Similar to study on Sri lankan adults, nearly all participants consumed cereal based monotonous food, most frequently teff and this prevalence was higher than cereal contribution (75%) in Ethiopian diet. Also study in Addis Ababa (11%) and 3.4% of urban residents in south west Ethiopia had high DDs meaning majority of them practicing poor diet. It is known that the prevalence of metabolic syndrome was high among population consume highly dense carbohydrate and saturated lipids.

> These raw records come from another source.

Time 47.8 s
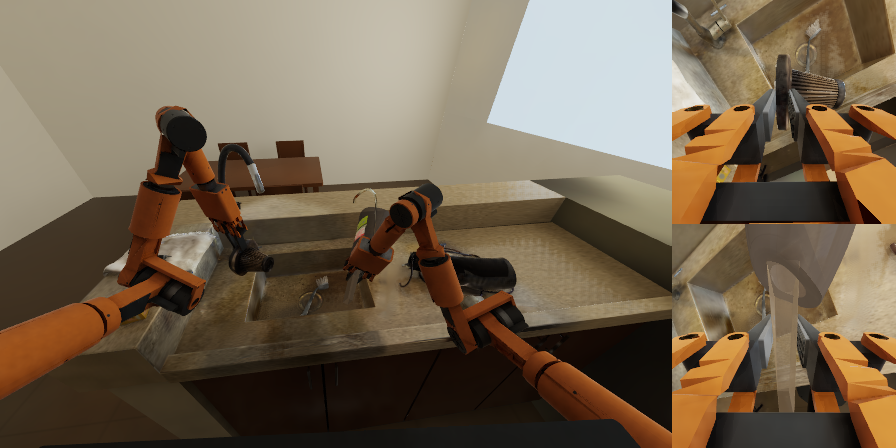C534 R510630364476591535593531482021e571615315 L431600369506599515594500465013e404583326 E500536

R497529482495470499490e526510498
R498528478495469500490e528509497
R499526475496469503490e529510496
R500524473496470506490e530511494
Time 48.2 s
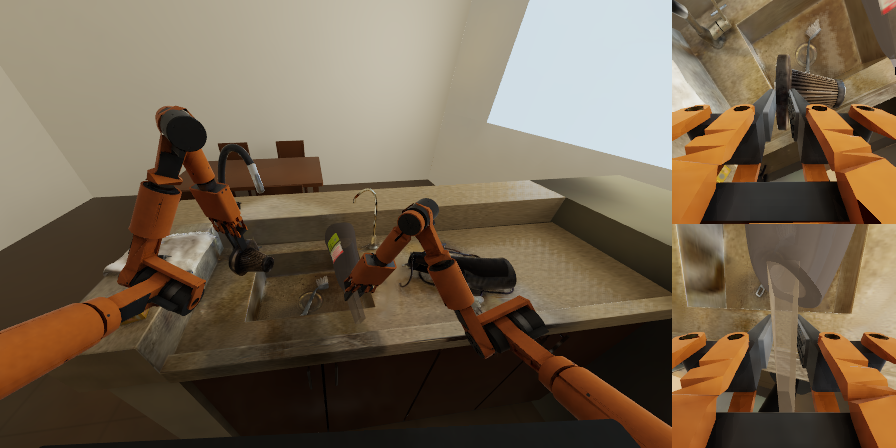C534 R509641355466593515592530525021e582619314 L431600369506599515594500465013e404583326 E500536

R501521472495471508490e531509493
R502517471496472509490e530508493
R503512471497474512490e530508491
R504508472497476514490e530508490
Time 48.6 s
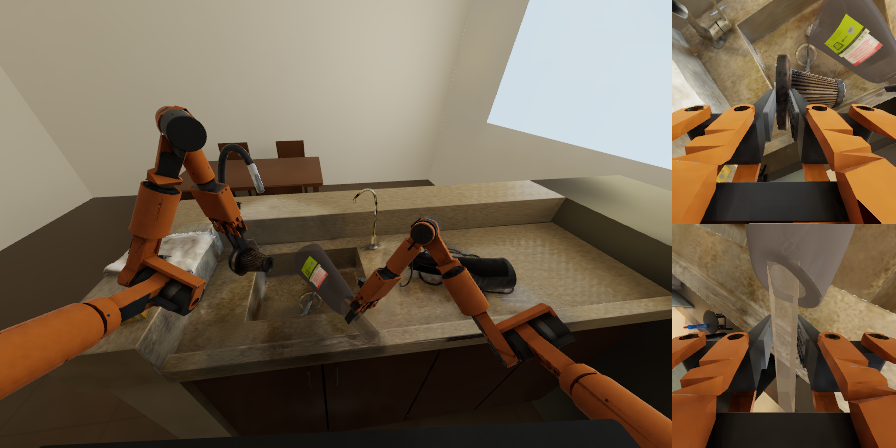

Mean of (7s.d.) finding of dietary diversity score was slightly less than study in Terhan (6.157 ± 1.02). The same scenario to our finding, socioeconomic is associated with dietary diversity and lower socio-economic status associated to poorer diets in Australia. Dietary diversity was found to be associated with general obesity and abdominal obesity in Asian and Arabic countries. Regarding urban agriculture, Home garden access was positively associated to high DD; in this study only 7.5% had urban farming mean have poor dietary practices.

Regarding lipids, most (62.0%) of the participants consumed mixture of oil and fat, mostly palm olein. Palm olein with a high content of the SFA (palmitic acid ~ 50%), 40% oleic acid and a low (10%) content of unsaturated fatty acids has been proved to increase the serum cholesterol concentrations in humans. The recommended fat intake for healthy adults on SFA is less than 10%, but not practiced by study population.

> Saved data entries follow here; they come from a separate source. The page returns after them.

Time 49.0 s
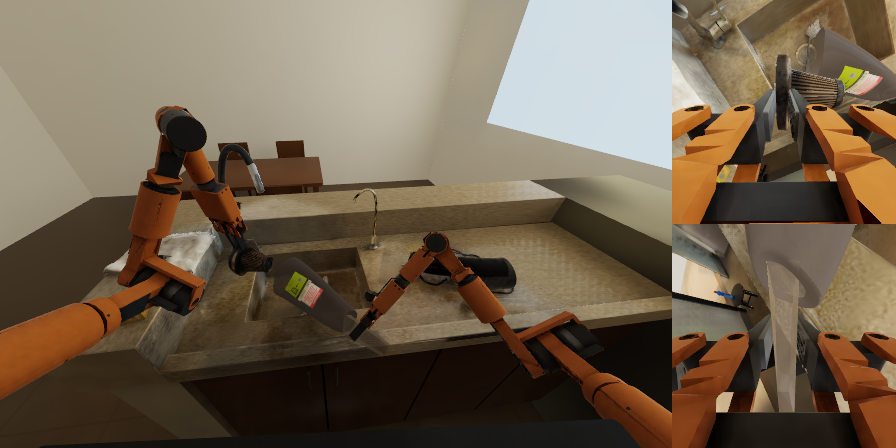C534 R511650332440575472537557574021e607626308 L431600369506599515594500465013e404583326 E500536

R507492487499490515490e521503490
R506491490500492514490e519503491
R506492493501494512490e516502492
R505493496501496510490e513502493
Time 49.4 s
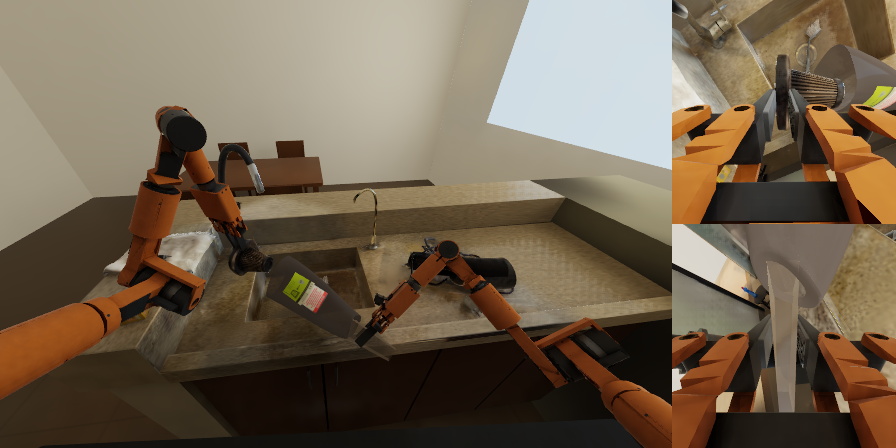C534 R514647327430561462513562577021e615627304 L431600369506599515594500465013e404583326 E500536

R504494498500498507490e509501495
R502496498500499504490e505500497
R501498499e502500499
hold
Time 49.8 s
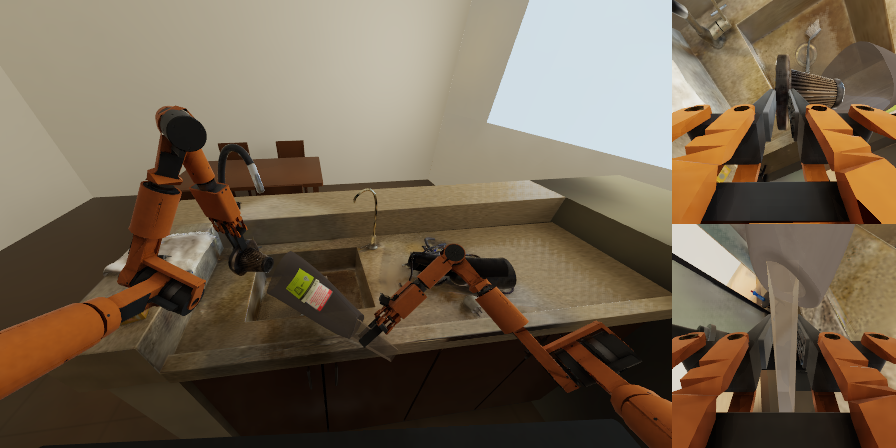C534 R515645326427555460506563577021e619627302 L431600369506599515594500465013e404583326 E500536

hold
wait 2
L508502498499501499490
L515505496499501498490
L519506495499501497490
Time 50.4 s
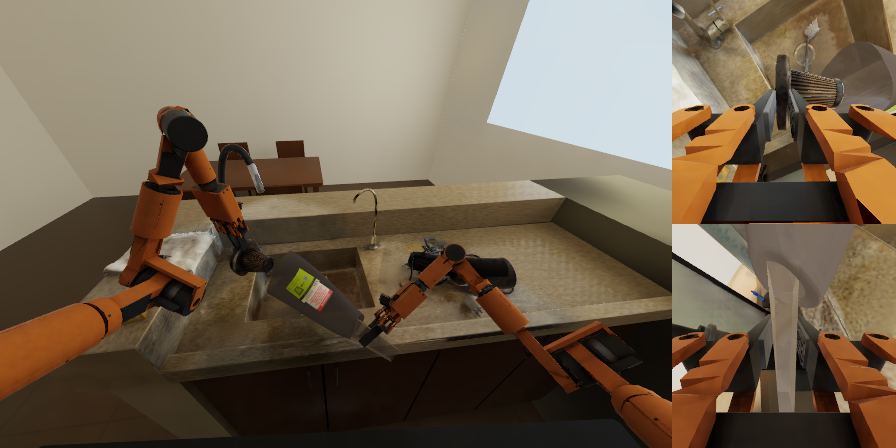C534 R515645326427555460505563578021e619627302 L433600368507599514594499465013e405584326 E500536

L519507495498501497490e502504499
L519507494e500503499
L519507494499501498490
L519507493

Based on Ethiopian optimal cut off point for Mets, WC measure results showed that women (37.22%) and men (21.43%) were at risk of obesity. Similarly the study conducted in Verulam, South Africa showed 68.4% of women and 25% of men were having central obesity. The finding of our study was higher than the pooled prevalence of DHS data of 32 sub-Saharan African countries yielding 15.9%; 28.1% in Malawi and in Tanzania the prevalence of overweight and obesity among adults were 24.1% and 19.2%. In this study, being female was found to be associated with central obesity. This finding is consistent with the studies done in Brazil, Oman Eastern Sudan Northern Iran and Southern China.

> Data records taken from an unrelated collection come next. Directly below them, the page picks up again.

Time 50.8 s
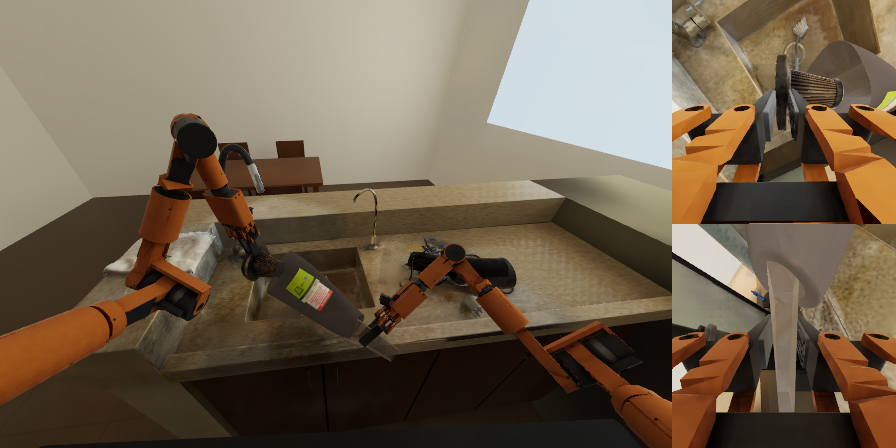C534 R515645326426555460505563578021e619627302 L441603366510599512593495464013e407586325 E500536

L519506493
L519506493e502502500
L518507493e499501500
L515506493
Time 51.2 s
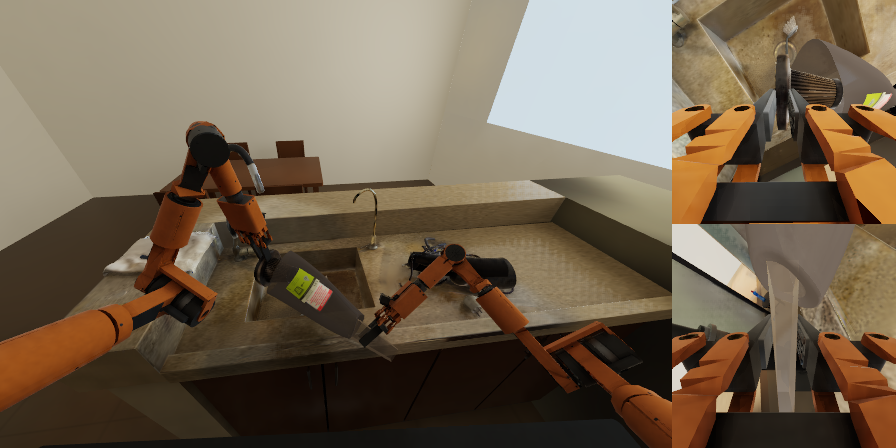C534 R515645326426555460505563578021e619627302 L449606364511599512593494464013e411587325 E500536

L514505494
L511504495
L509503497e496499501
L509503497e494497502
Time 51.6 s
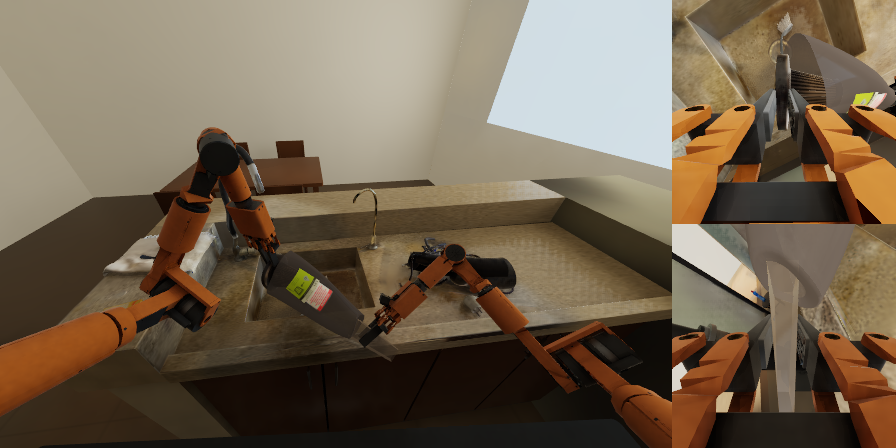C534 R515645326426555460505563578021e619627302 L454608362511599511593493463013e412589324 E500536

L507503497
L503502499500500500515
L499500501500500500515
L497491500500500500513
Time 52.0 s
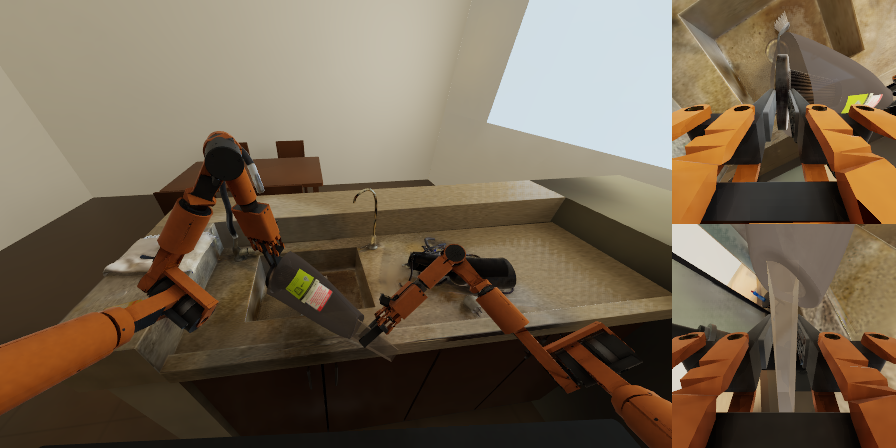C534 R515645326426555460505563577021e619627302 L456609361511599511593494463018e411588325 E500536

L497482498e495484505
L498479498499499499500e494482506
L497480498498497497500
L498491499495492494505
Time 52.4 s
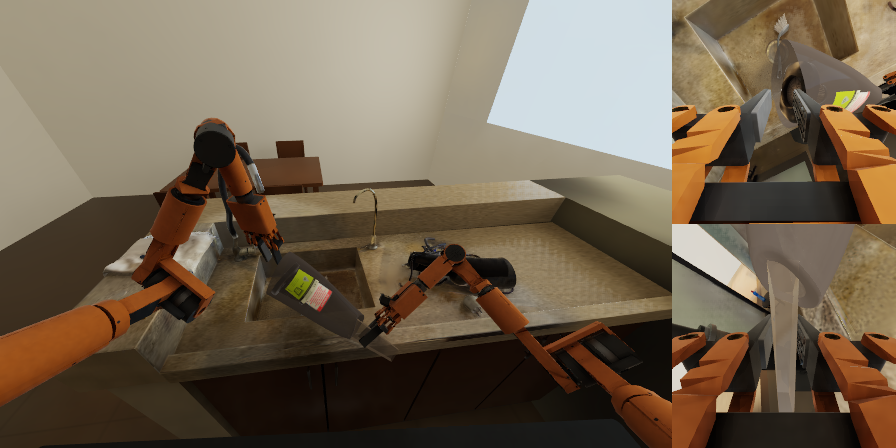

This study confirms that overweight, central obesity and poor dietary practice was showed high prevalence. However, the study limited with evaluating cause-and- effect associations, chronological relations could not be established between measures of variables. Despite limitations, this study may strengthen the existing knowledge and fulfill the gaps in the already limited data on modifiable risks factors of metabolic syndrome in Ethiopia.

Conclusion

More than one fourth of study participants were found general obese and majority of them with centrally obese, it is comparably high prevalence to respective studies. And all most all respondents consume cereal and saturated oil. It implies that not only behavioral change intervention but also doses for preparation of dishes and community based healthy lifestyle education boldly need venture to generalize at country level.

Ethical Review

Permission was sought from the Institutional Review Board (IRB), Jimma University (Approval No. IHRPGY/596/2019) and official letter was taken from Nekemte health Bureau.

Acknowledgements

We appreciate study participants, Jimma University, Wollega central lab, Nekemte health Bureau, Cheleleki clinic, Staffs and Health extension workers.

Disclosure

No conflicts of interest.

Funding

No funding was received for this paper work.